Was ist das Besondere an der Bibel in der Region Zwickau?
Das hat mich neugierig gemacht und ich habe nachgeschaut und war froh über
das, was Dompfarrer Dr. Edmund Käbisch geschrieben hat. Es geht nicht
so sehr um das gedruckte Buch – die Bibel. Es geht um ihre Wirkung,
ihren Geist. Die Ausstellung soll ein sichtbares Zeichen sein, dass „im
15. Jahr der deutschen Wiedervereinigung weiterhin Ost- und Westdeutsche
aufeinander
zugehen, voneinander lernen und sich um ein ständiges Zusammenwachsen
bemühen.“
Und eine ganz entscheidende Triebfeder hat diese Ausstellung: Wie verändert der Inhalt des Buches den Menschen und wie macht die Bibel damit Geschichte? Es wäre spannend, innezuhalten und darüber nachzudenken: Wie hat mich die Bibel verändert und was habe ich anders getan, weil ich die Bibel kenne? Vielleicht sollte man in dieser Ausstellung eine große Tafel anbringen und die Menschen das jeweils aufschreiben lassen, was sie selber angesichts dieses Titels empfinden.
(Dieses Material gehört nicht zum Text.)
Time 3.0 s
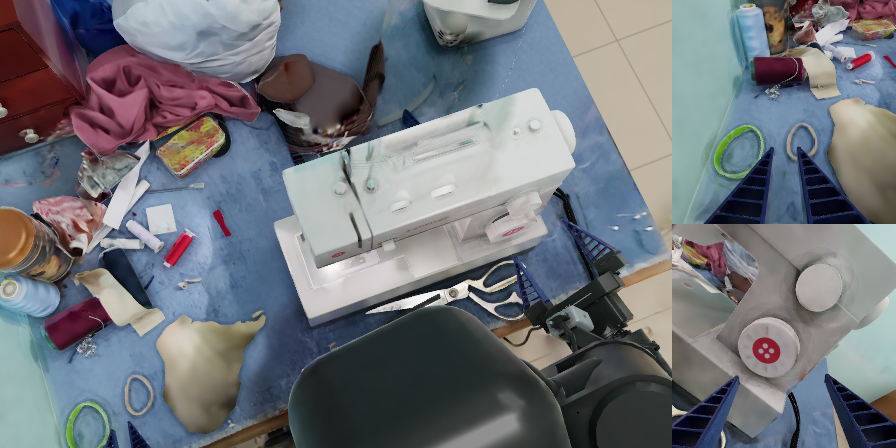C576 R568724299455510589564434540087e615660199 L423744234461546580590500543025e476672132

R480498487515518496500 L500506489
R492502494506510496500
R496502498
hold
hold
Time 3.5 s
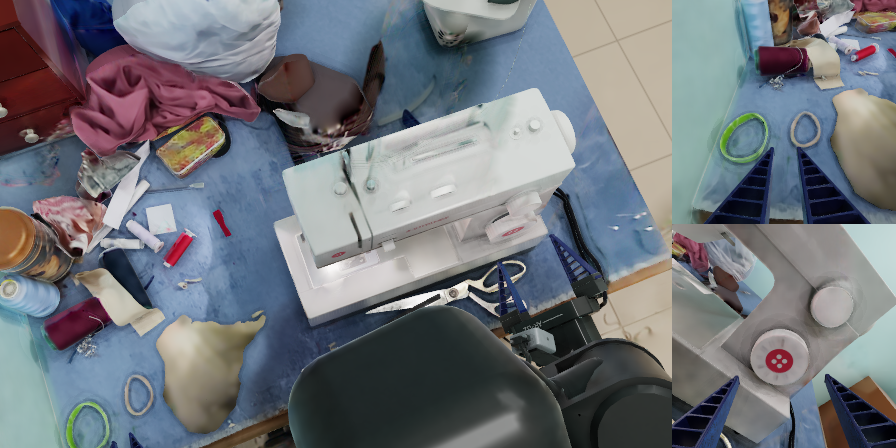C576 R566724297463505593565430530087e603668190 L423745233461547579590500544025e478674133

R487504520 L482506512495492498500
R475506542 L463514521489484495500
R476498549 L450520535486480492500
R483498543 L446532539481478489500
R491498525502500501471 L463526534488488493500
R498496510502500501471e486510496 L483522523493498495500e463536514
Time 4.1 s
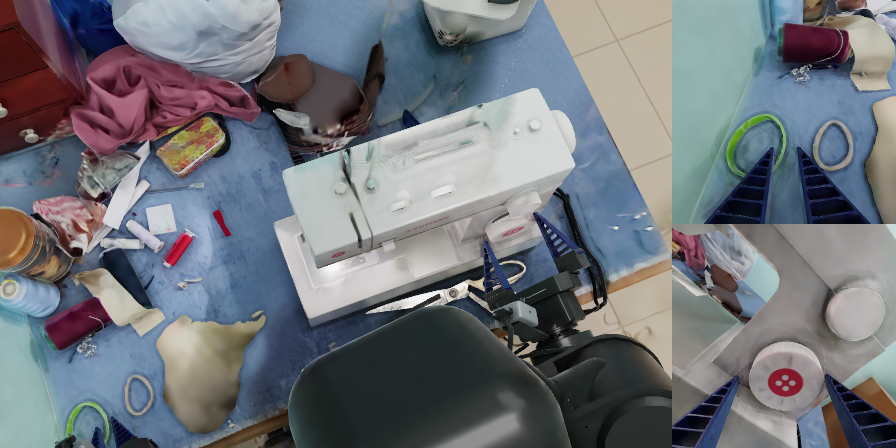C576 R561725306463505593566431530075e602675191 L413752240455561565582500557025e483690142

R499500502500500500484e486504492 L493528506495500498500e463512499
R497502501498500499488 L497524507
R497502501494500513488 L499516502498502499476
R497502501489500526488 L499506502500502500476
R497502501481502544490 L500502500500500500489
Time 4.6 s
Diese Ausstellung recherchiert und dokumentiert ergreifende Lebens- und Glaubenszeugnisse. Es geht um Menschen, „die seit der Christianisierung versuchten, ihr Leben nach den Worten der Bibel auszurichten. Dabei erwiesen sie Glaubensmut und besaßen Zivilcourage, auch wenn sie dafür Verfolgung oder sogar den Tod erlitten. An diese Menschen wird erinnert, denn sie dürfen nicht vergessen werden. Ihre Namen werden mitunter aus der Anonymität geholt, erhalten ein Gesicht und werden damit gewürdigt. Sie haben Geschichte geschrieben. Ihr Glaube und Leben sollte zur Nachfolge anregen. Das ist das Besondere dieser Ausstellung.“
„Diese Ausstellung dokumentiert auch das Leben der Christen in den beiden Diktaturen des 20. Jahrhunderts (der Nazizeit und der ehemaligen DDR).“ Damit ist ein Stück deutscher Geschichte lebensnah beschrieben und ich denke es wäre eine gute Adresse für viele Schulklassen, dies anzuschauen.“
Mir ist plötzlich klargeworden, wie wichtig diese Ausstellung ist,
weil sie so heißt wie sie eben heißt: „Die Bibel in der
Region Zwickau“. Denn es ist die kleine Welt, in der die große
ihre Probe hält. Weil wir, nur wenn wir durchs
Brennglas schauen, Dinge im Ansatz erkennen und dann auch verändern können. So können wir die große
Welt nur begreifen, wenn wir die kleine erkannt haben. So fordert uns diese
Ausstellung auf, das Kleine nicht gering zu schätzen. Und deshalb ist
diese Ausstellung auch so geeignet, unsere Partnerschaft mit Zwickau zu
vertiefen:
- weil wir über die Menschen in der Region Zwickau etwas erfahren,
- weil uns das, was wir erfahren, anregt zum Nachdenken, Überdenken
und Bedenken,
- weil diese Ausstellung so ein Andenken wird an unsere Gemeinsamkeit.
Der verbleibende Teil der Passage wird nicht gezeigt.